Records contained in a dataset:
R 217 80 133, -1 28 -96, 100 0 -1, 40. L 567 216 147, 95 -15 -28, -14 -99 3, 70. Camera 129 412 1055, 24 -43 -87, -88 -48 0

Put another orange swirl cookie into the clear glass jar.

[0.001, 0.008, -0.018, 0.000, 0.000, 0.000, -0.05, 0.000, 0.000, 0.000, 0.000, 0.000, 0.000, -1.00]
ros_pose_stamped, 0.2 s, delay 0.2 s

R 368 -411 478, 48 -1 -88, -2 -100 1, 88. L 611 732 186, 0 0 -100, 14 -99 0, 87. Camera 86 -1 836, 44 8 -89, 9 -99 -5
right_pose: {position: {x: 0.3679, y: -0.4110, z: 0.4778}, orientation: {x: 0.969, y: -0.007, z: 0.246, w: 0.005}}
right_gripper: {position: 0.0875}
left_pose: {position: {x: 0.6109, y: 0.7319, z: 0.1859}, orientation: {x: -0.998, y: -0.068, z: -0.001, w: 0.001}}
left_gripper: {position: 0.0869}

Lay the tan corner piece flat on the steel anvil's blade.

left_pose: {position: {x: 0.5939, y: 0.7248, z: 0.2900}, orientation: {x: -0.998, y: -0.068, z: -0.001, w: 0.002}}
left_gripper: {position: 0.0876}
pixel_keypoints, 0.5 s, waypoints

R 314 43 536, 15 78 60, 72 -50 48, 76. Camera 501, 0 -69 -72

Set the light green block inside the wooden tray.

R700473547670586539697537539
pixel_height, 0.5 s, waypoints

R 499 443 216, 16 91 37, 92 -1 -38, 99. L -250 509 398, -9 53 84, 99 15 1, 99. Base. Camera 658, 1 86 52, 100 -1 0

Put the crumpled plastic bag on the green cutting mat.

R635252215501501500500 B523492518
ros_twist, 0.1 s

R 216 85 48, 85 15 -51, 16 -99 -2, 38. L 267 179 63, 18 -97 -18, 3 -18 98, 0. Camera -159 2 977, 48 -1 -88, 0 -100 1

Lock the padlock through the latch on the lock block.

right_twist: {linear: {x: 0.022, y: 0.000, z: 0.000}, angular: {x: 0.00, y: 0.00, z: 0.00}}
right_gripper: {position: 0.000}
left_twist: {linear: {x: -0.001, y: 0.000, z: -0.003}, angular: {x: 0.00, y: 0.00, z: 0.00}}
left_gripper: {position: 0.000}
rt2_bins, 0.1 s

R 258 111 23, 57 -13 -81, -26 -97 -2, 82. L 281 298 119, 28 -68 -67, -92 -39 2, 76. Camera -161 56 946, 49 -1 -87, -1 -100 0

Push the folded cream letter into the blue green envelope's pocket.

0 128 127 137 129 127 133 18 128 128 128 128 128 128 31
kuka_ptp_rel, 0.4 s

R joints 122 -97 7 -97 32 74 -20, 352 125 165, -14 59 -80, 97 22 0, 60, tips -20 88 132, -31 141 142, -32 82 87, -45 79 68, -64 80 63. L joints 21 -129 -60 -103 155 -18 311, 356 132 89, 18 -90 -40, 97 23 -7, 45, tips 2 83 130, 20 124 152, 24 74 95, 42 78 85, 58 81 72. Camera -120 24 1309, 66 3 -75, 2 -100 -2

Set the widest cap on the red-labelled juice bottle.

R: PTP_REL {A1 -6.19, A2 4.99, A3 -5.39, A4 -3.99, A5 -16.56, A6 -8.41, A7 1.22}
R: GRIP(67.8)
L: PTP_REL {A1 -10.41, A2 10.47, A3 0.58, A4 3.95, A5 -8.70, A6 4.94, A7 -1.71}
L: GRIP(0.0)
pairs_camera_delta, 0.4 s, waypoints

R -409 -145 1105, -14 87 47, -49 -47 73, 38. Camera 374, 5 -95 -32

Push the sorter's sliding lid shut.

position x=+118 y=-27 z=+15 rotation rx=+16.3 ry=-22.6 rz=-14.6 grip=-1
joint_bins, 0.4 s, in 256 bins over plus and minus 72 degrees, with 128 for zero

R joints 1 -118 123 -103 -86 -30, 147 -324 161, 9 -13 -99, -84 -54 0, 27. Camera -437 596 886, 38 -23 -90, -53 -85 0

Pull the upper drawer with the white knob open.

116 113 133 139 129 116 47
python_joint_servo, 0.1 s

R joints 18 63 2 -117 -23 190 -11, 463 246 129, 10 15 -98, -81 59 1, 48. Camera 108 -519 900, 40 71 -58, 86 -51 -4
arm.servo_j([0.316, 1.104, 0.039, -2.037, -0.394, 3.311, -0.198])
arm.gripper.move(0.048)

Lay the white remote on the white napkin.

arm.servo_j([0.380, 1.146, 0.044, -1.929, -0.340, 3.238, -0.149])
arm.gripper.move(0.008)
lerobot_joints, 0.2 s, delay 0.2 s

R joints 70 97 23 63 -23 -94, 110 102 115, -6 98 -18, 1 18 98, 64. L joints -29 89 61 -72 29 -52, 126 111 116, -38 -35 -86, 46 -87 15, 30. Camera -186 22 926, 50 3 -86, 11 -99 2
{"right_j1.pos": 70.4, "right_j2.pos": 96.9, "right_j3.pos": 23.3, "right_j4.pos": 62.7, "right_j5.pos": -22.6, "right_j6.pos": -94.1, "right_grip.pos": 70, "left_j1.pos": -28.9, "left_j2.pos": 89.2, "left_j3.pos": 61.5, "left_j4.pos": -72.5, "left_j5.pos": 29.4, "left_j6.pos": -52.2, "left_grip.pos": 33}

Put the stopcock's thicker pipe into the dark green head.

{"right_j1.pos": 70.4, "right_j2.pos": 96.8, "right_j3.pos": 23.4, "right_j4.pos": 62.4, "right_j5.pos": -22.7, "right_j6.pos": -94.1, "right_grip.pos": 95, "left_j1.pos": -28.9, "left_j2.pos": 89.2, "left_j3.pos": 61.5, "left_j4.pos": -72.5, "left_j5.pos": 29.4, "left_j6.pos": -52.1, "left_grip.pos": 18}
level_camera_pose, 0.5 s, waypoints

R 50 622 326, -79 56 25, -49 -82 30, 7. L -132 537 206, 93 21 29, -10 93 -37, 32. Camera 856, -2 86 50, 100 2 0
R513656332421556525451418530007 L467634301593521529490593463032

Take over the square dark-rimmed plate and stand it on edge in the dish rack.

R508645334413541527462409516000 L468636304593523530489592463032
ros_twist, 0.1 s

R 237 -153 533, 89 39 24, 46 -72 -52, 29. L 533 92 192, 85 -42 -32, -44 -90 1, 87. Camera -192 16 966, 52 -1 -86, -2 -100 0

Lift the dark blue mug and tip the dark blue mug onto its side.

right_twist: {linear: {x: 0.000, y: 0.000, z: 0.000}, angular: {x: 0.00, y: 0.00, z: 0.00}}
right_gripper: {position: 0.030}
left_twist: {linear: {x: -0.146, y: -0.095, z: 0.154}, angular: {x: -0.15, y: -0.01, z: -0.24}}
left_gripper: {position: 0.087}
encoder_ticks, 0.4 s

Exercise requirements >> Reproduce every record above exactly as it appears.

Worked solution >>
R 217 80 133, -1 28 -96, 100 0 -1, 40. L 567 216 147, 95 -15 -28, -14 -99 3, 70. Camera 129 412 1055, 24 -43 -87, -88 -48 0

Put another orange swirl cookie into the clear glass jar.

[0.001, 0.008, -0.018, 0.000, 0.000, 0.000, -0.05, 0.000, 0.000, 0.000, 0.000, 0.000, 0.000, -1.00]
ros_pose_stamped, 0.2 s, delay 0.2 s

R 368 -411 478, 48 -1 -88, -2 -100 1, 88. L 611 732 186, 0 0 -100, 14 -99 0, 87. Camera 86 -1 836, 44 8 -89, 9 -99 -5
right_pose: {position: {x: 0.3679, y: -0.4110, z: 0.4778}, orientation: {x: 0.969, y: -0.007, z: 0.246, w: 0.005}}
right_gripper: {position: 0.0875}
left_pose: {position: {x: 0.6109, y: 0.7319, z: 0.1859}, orientation: {x: -0.998, y: -0.068, z: -0.001, w: 0.001}}
left_gripper: {position: 0.0869}

Lay the tan corner piece flat on the steel anvil's blade.

left_pose: {position: {x: 0.5939, y: 0.7248, z: 0.2900}, orientation: {x: -0.998, y: -0.068, z: -0.001, w: 0.002}}
left_gripper: {position: 0.0876}
pixel_keypoints, 0.5 s, waypoints

R 314 43 536, 15 78 60, 72 -50 48, 76. Camera 501, 0 -69 -72

Set the light green block inside the wooden tray.

R700473547670586539697537539
pixel_height, 0.5 s, waypoints

R 499 443 216, 16 91 37, 92 -1 -38, 99. L -250 509 398, -9 53 84, 99 15 1, 99. Base. Camera 658, 1 86 52, 100 -1 0

Put the crumpled plastic bag on the green cutting mat.

R635252215501501500500 B523492518
ros_twist, 0.1 s

R 216 85 48, 85 15 -51, 16 -99 -2, 38. L 267 179 63, 18 -97 -18, 3 -18 98, 0. Camera -159 2 977, 48 -1 -88, 0 -100 1

Lock the padlock through the latch on the lock block.

right_twist: {linear: {x: 0.022, y: 0.000, z: 0.000}, angular: {x: 0.00, y: 0.00, z: 0.00}}
right_gripper: {position: 0.000}
left_twist: {linear: {x: -0.001, y: 0.000, z: -0.003}, angular: {x: 0.00, y: 0.00, z: 0.00}}
left_gripper: {position: 0.000}
rt2_bins, 0.1 s

R 258 111 23, 57 -13 -81, -26 -97 -2, 82. L 281 298 119, 28 -68 -67, -92 -39 2, 76. Camera -161 56 946, 49 -1 -87, -1 -100 0

Push the folded cream letter into the blue green envelope's pocket.

0 128 127 137 129 127 133 18 128 128 128 128 128 128 31
kuka_ptp_rel, 0.4 s

R joints 122 -97 7 -97 32 74 -20, 352 125 165, -14 59 -80, 97 22 0, 60, tips -20 88 132, -31 141 142, -32 82 87, -45 79 68, -64 80 63. L joints 21 -129 -60 -103 155 -18 311, 356 132 89, 18 -90 -40, 97 23 -7, 45, tips 2 83 130, 20 124 152, 24 74 95, 42 78 85, 58 81 72. Camera -120 24 1309, 66 3 -75, 2 -100 -2

Set the widest cap on the red-labelled juice bottle.

R: PTP_REL {A1 -6.19, A2 4.99, A3 -5.39, A4 -3.99, A5 -16.56, A6 -8.41, A7 1.22}
R: GRIP(67.8)
L: PTP_REL {A1 -10.41, A2 10.47, A3 0.58, A4 3.95, A5 -8.70, A6 4.94, A7 -1.71}
L: GRIP(0.0)
pairs_camera_delta, 0.4 s, waypoints

R -409 -145 1105, -14 87 47, -49 -47 73, 38. Camera 374, 5 -95 -32

Push the sorter's sliding lid shut.

position x=+118 y=-27 z=+15 rotation rx=+16.3 ry=-22.6 rz=-14.6 grip=-1
joint_bins, 0.4 s, in 256 bins over plus and minus 72 degrees, with 128 for zero

R joints 1 -118 123 -103 -86 -30, 147 -324 161, 9 -13 -99, -84 -54 0, 27. Camera -437 596 886, 38 -23 -90, -53 -85 0

Pull the upper drawer with the white knob open.

116 113 133 139 129 116 47
python_joint_servo, 0.1 s

R joints 18 63 2 -117 -23 190 -11, 463 246 129, 10 15 -98, -81 59 1, 48. Camera 108 -519 900, 40 71 -58, 86 -51 -4
arm.servo_j([0.316, 1.104, 0.039, -2.037, -0.394, 3.311, -0.198])
arm.gripper.move(0.048)

Lay the white remote on the white napkin.

arm.servo_j([0.380, 1.146, 0.044, -1.929, -0.340, 3.238, -0.149])
arm.gripper.move(0.008)
lerobot_joints, 0.2 s, delay 0.2 s

R joints 70 97 23 63 -23 -94, 110 102 115, -6 98 -18, 1 18 98, 64. L joints -29 89 61 -72 29 -52, 126 111 116, -38 -35 -86, 46 -87 15, 30. Camera -186 22 926, 50 3 -86, 11 -99 2
{"right_j1.pos": 70.4, "right_j2.pos": 96.9, "right_j3.pos": 23.3, "right_j4.pos": 62.7, "right_j5.pos": -22.6, "right_j6.pos": -94.1, "right_grip.pos": 70, "left_j1.pos": -28.9, "left_j2.pos": 89.2, "left_j3.pos": 61.5, "left_j4.pos": -72.5, "left_j5.pos": 29.4, "left_j6.pos": -52.2, "left_grip.pos": 33}

Put the stopcock's thicker pipe into the dark green head.

{"right_j1.pos": 70.4, "right_j2.pos": 96.8, "right_j3.pos": 23.4, "right_j4.pos": 62.4, "right_j5.pos": -22.7, "right_j6.pos": -94.1, "right_grip.pos": 95, "left_j1.pos": -28.9, "left_j2.pos": 89.2, "left_j3.pos": 61.5, "left_j4.pos": -72.5, "left_j5.pos": 29.4, "left_j6.pos": -52.1, "left_grip.pos": 18}
level_camera_pose, 0.5 s, waypoints

R 50 622 326, -79 56 25, -49 -82 30, 7. L -132 537 206, 93 21 29, -10 93 -37, 32. Camera 856, -2 86 50, 100 2 0
R513656332421556525451418530007 L467634301593521529490593463032

Take over the square dark-rimmed plate and stand it on edge in the dish rack.

R508645334413541527462409516000 L468636304593523530489592463032
ros_twist, 0.1 s

R 237 -153 533, 89 39 24, 46 -72 -52, 29. L 533 92 192, 85 -42 -32, -44 -90 1, 87. Camera -192 16 966, 52 -1 -86, -2 -100 0

Lift the dark blue mug and tip the dark blue mug onto its side.

right_twist: {linear: {x: 0.000, y: 0.000, z: 0.000}, angular: {x: 0.00, y: 0.00, z: 0.00}}
right_gripper: {position: 0.030}
left_twist: {linear: {x: -0.146, y: -0.095, z: 0.154}, angular: {x: -0.15, y: -0.01, z: -0.24}}
left_gripper: {position: 0.087}
encoder_ticks, 0.4 s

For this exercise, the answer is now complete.